Alain-René Lesage: La Historia de Gil Blas de Santillana, Libro Quinto. Capítulo primero. Historia de don Rafael, págs. 172 174 (1715).

Estelrich no reproduce este texto, sólo lo cita. La estancia en Cabrera se resuelve pronto pues al llegar nuevamente a la cueva son capturados por piratas turcos que los trasladan a Argel.
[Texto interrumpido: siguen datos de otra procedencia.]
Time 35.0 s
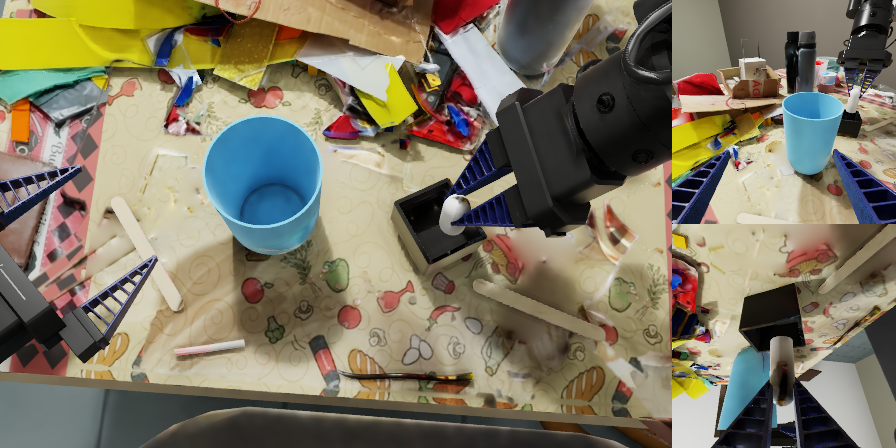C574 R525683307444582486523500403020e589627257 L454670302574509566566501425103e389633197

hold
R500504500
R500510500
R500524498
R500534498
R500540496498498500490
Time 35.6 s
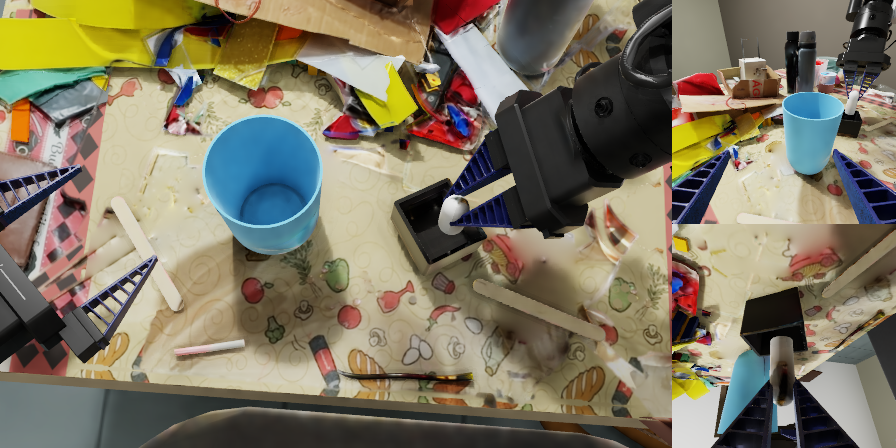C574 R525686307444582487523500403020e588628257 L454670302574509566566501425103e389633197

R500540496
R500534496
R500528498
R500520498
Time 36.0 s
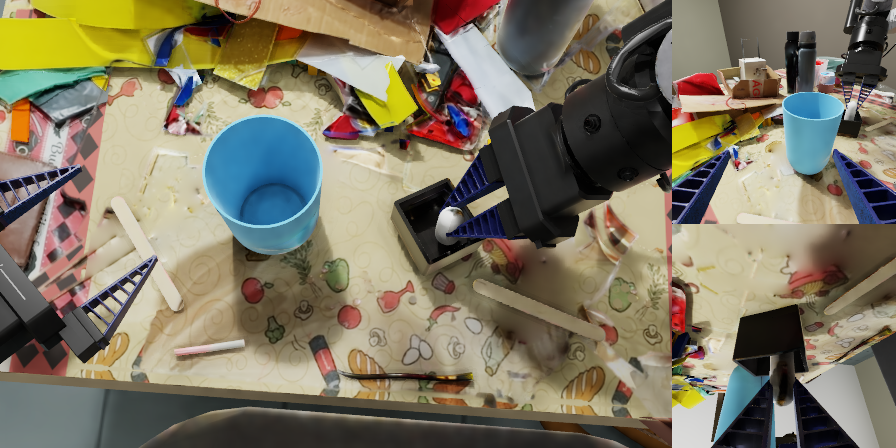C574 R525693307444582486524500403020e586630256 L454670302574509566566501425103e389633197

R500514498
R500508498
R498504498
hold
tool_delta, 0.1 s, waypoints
Es una simple curiosidad, textos literarios y científicos sobre un lugar; en este caso sobre la isla de Cabrera. Estelrich indica que entre este texto y el de Vicente Espinel "Relaciones de la vida del escudero Marcos de Obregón" (1618), obra que tene sucesivas ediciones hasta la actualidad y que en el mismo 1618 ya tuvo dos ediciones piratas. "No diré yo que la Historia de Gil Blas de Santíllana no sea de entretenidísima lectura y tenga muchos y buenos toques originales; pero el episodio de Cabrera me deleita mucho más en las Relaciones de la vida y aventuras del escudero Marcos Obregón, como todo lo que puede parangonarse de entrambas narraciones.", comenta Estelrich.

En esta gigantesca biblioteca de Internet no he tenido dificultad alguna para encontrar una edición bien digitalizada del libro de Lesage y en él, utilizando el buscador del propio archivo, el episodio de Cabrera. No me ha sido posible hacer lo mismo en las ediciones digitales del libro de Esquivel.